Para Angeli, o modelo tradicional das emissoras de televisão está fadado ao fracasso – o que não quer dizer, em nenhum momento, que o “instrumento televisão” esteja com seus dias contados – um ótimo exemplo é o rádio, que soube se reinventar e, hoje, é ouvido por meio de aplicativos. “As emissoras trabalham com uma programação fixa, que teve que ser interrompida por causa do novo coronavírus. Com isso, elas tiveram que se adaptar a algo que ainda estava em fase de estudo, como é o caso do GloboPlay. A Globo já vinha fazendo esse movimento de digitalização das suas produções, focando a transmissão via outros aparelhos”, explica ele.
“Esse movimento de transição na TV, por exemplo, já vinha acontecendo. Os streamings são prova disso: veículos que se adéquam a uma demanda. É preciso entender que as pessoas não conseguem mais acompanhar uma grade de TV, que dá a sensação de prisão, elas querem consumir o conteúdo, sim, mas no horário, na forma, no aparelho e da maneira como bem entenderem”, garante Júnior César. “O poder foi descentralizado”, completa ele, lembrando que, para ele, ter deixado o formato tradicional de assessoria para trás foi um movimento de convergência: “Absorvi teorias da comunicação analógica, assim como a prática, e aplico todas elas no universo digital”, finaliza o empresário.
Além disso, as lives têm ainda o viés democrático. “Várias pessoas na sociedade que não têm condições financeiras de ir em um show físico, com a internet que possuem, conseguirão ter acesso aos seus artistas prediletos”, alerta Angeli, lembrando que, semelhantemente, as lives ocupando a programação das emissoras abertas possibilita ainda que outras pessoas, sem acesso a shows e internet de boa qualidade, possam aproveitar as apresentações.
Desafios de mercado
Beber da água das lives nesta altura do campeonato, quando as pessoas permanecem em casa devido ao isolamento social provocado pelo novo coronavírus, “é fácil, é mole, é lindo”, parafraseando Gabriel Gava. O difícil, mas não impossível, que isso fique bem claro, é fazer essa conversão sem perdas e, claro, alavancando ainda mais a audiência e a interação do público.
“Tem experiências presenciais que a live não alcança, mas ela entrega algumas coisas que nenhum show entrega. Com criatividade, vamos sacar novos modelos de negócios e de monetização, como as emissoras transmitindo lives com cotas de patrocínios vendidas”, atesta Carlos Giusti, da PwC Brasil.

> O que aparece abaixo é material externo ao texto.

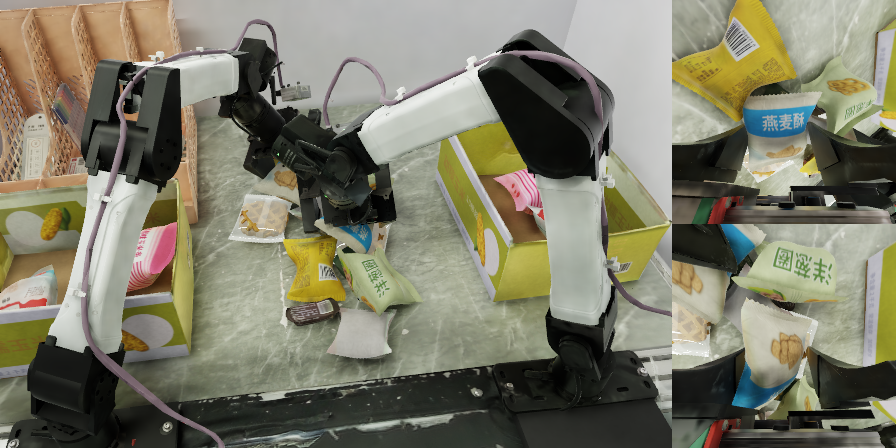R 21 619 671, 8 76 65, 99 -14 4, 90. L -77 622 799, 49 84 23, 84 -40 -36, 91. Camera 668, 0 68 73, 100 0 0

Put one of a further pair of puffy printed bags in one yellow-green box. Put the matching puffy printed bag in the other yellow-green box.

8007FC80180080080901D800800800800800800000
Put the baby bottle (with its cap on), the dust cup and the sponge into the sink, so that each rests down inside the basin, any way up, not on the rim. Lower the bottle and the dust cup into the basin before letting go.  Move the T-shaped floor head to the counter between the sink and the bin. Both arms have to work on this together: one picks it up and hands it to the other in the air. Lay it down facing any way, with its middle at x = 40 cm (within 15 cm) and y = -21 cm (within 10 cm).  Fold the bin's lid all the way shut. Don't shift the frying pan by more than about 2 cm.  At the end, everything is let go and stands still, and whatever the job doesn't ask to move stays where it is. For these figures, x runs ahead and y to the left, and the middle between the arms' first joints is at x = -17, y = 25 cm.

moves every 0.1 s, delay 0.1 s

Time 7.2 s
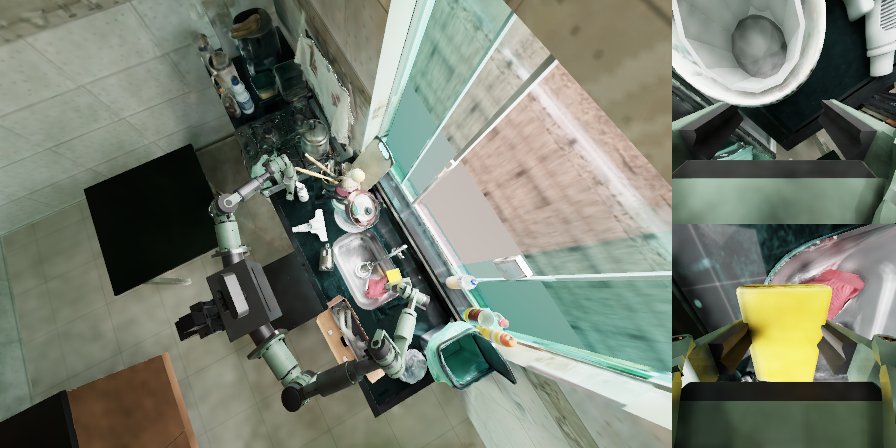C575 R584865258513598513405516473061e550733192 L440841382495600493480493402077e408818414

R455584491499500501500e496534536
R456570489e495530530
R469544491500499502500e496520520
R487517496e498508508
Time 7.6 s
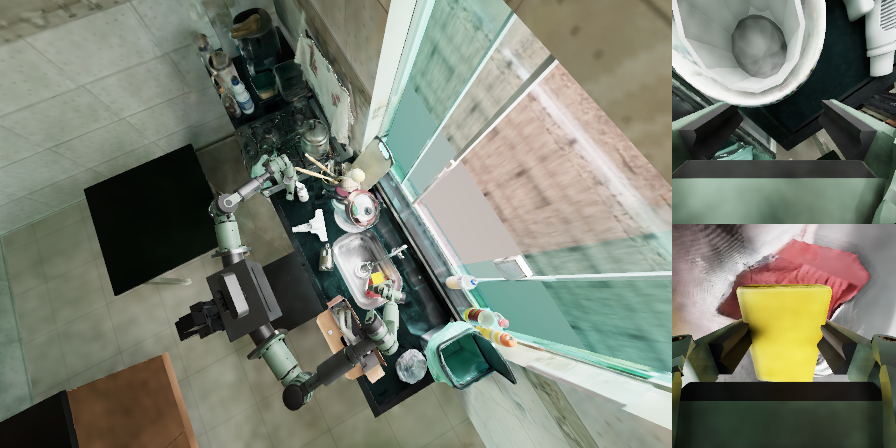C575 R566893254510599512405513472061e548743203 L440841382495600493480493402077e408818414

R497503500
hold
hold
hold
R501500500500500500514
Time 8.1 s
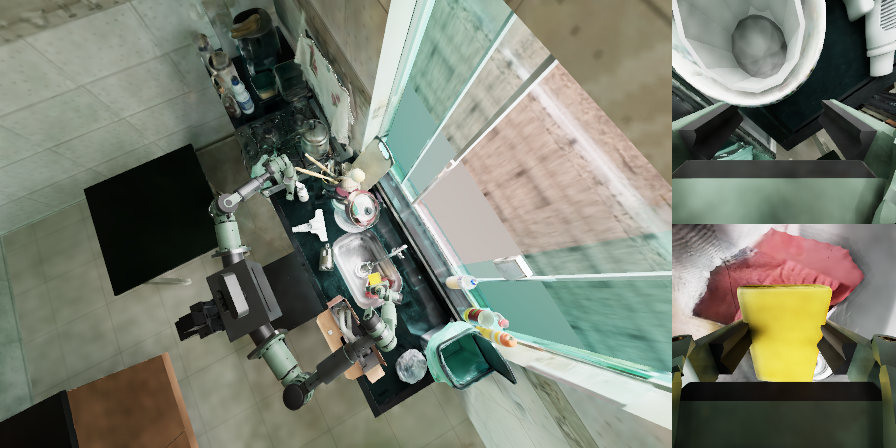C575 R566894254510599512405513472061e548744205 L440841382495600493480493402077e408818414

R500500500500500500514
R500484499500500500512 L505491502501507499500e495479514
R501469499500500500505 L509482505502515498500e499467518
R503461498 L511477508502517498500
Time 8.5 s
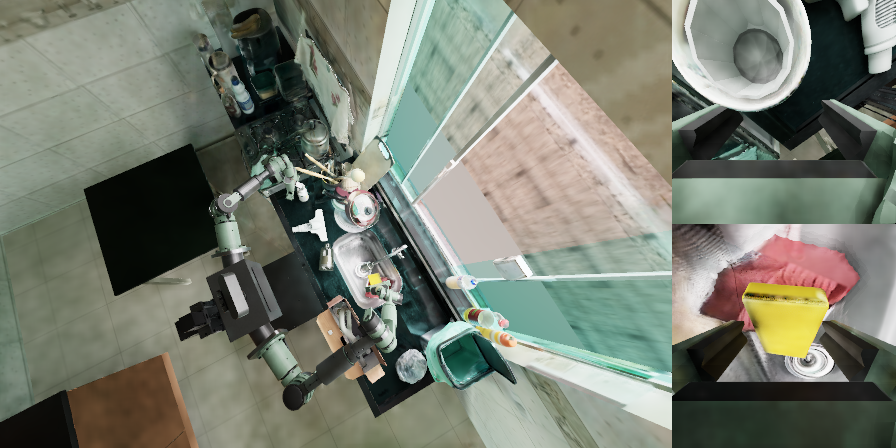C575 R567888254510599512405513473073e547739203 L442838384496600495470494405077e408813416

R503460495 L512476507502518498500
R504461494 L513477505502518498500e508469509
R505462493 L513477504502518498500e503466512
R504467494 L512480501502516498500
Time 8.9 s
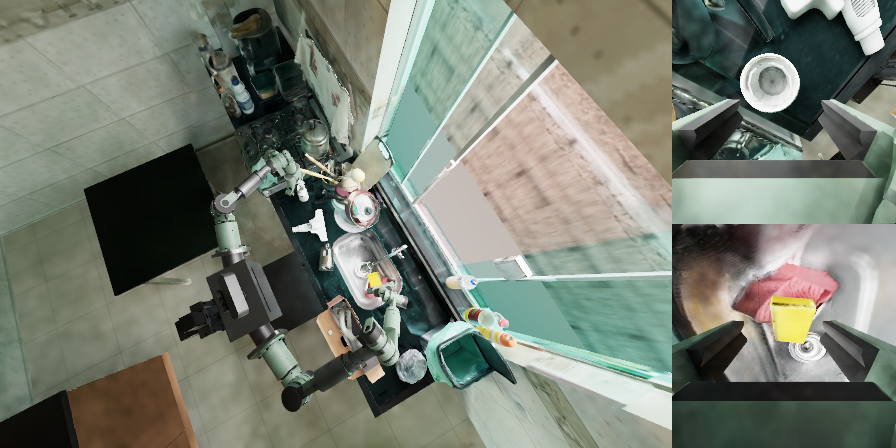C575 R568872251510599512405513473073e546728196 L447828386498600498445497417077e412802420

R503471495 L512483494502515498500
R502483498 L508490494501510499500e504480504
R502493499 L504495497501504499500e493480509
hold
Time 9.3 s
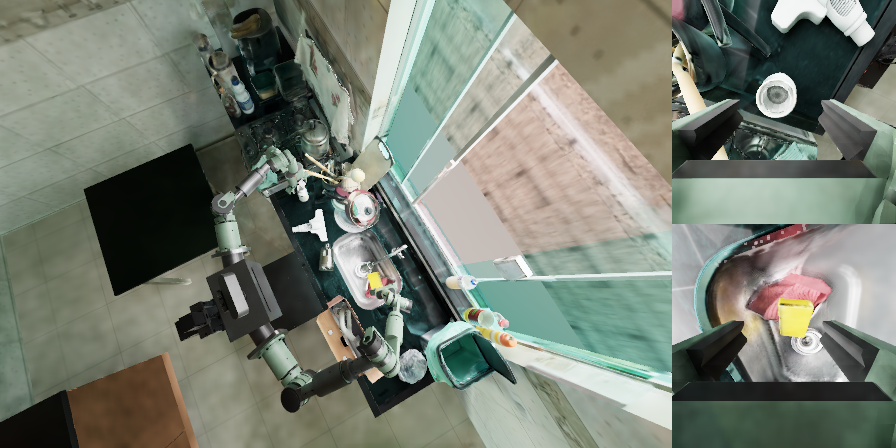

Segundo Angeli, o legado das lives ficará, e os artistas – músicos, principalmente – terão que saber aproveitar o que foi construído. “Depois que terminar a pandemia, as pessoas estarão mais tímidas. Não vamos retomar de imediato a cultura de sair para assistir a um show. O artista vai ter que manter esse ritmo e continuar a fazer streaming. Para os artistas de grande porte, o patrocínio é mais fácil para esse tipo de ação”, revela ele, lembrando que, no caso de comerciais em lives, há nas plataformas regras a serem seguidas. Para fugir dos limites, o ideal, segundo o especialista, é que o artista adquira um formato livre de transmissão.
No campo dos influenciadores digitais, os desafios são semelhantes. “Neste momento, por conta da pandemia, vivemos uma grande reinvenção de todos os setores do mercado. E, se alguém tinha alguma certeza, a única certeza agora é que não há certeza de nada. No campo dos influenciadores, também não existe uma fórmula mágica – a pessoa terá que ser referência”, finaliza Júnior.
De olho no mercado, Júnior, da Brasilera, cita ainda que o diferencial do momento é a relevância – não basta ser famoso e ter audiência. “É preciso ter relevância com o público”, encerra.